The State of Our Infrastructure
In the American Society for Civil Engineers’ 2005 Report Card for America’s Infrastructure, wastewater management in the United States was given a grade of D- (down from a D in 2001). Here is a summary:
Aging wastewater management systems discharge billions of gallons of untreated sewage into U.S. surface waters each year. The EPA estimates that the nation must invest $390 billion over the next 20 years to replace existing systems and build new ones to meet increasing demands. Yet, in 2005, Congress cut funding for wastewater management for the first time in eight years. The Bush administration has proposed a further 33% reduction, to $730 million, for FY06.
The Pharmaceutical Problem
Just this March the Associated Press released the results of its investigation on pharmaceuticals in the nation’s drinking water. The A.P. reported that the drinking water of at least 41 million Americans was found to contain, among other things, antibiotics, anticonvulsants, mood stabilizers, and sex hormones. The reason for this, of course, is that Americans dump their unused rugs down the drain.
Sources of Water Contamination
The Natural Resources Defense Council 2007 report Testing the Waters offers a comprehensive examination of all of the sources of water contamination across the country. Included in the report are the following statistics:
- The EPA estimates that more than 10 trillion gallons of untreated stormwater make their way into our surface waters each year.
- Combined sewer systems (CSSs), which carry raw sewage from residences and industrial sites and stormwater runoff from streets, discharge 850 billion gallons of raw sewage every year during overflows.
- Although an EPA policy that aims to reduce these overflows has been in effect since 1994, nearly all combined sewer systems continue to overflow when it rains. As of 2004, only 59 percent of communities with CSSs had submitted their plans for controlling them.
- Sanitary sewer systems (SSSs) carry only raw sewage from residences and businesses.

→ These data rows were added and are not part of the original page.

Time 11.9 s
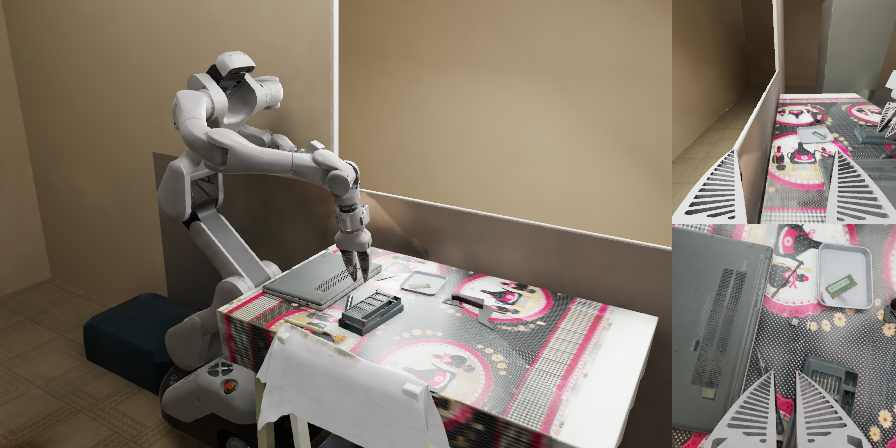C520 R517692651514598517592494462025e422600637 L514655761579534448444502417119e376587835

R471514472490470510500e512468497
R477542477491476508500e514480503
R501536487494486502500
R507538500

The EPA has estimated that between 23,000 and 75,000 overflows of these systems occur annually, discharging a total of 3 to 10 billion gallons of sewage per year. In January 2001, the EPA proposed SSS regulations that would have required improvements to the systems. The Bush administration failed to act on these recommendations.

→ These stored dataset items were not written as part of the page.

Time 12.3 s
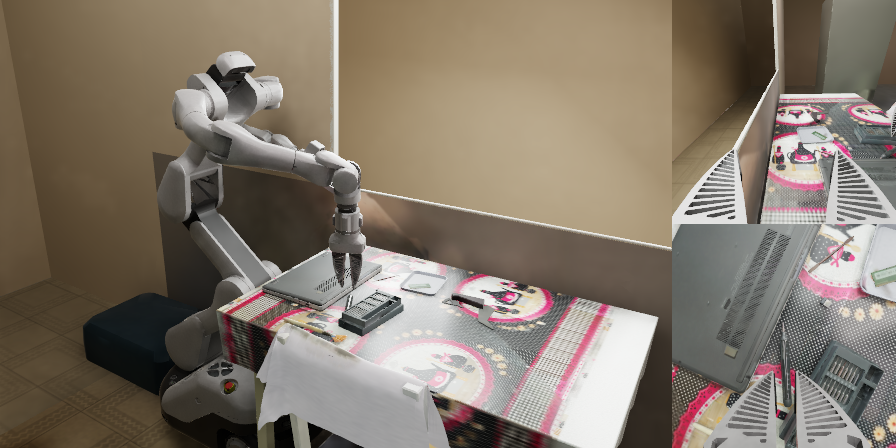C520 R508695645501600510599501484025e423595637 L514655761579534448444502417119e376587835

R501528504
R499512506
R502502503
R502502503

- The American Housing Survey of 2001 reported that 6 percent of septic systems fail annually, resulting in improper treatment of 66 billion to 144 billion gallons of sewage.
Your Dreams Down the Drain
Peer down into the depths of one of your drains. You are looking at your future. Whatever goes down that drain is going to come back at you sooner or later in some way.
Some of what you flush gets broken down by bacteria. Some of it gets eliminated with chemicals. But a lot of it doesn’t.
Up to 70 percent of wastewater treated by primary treatment systems gets released. Nitrogen, phosphates, pathogens, and organic materials are washed away by flooding and heavy rain, washed away by underwater springs, absorbed into groundwater, or carried to bodies of water like lakes and oceans where they kill aquatic life. And, even though bacteria are helping us break down all of this waste, they are depleting the oxygen in our bodies of water.
We watch as our inconveniences wash away, but they don’t wash away far enough. In the world of climate change, one that combines increased rain and flooding with water shortages, what you flush is going to affect me and what I use in my washing machine is going to affect you. What each of us sees going down the drain is not only what we don’t want but potentially also a great deal of what we do.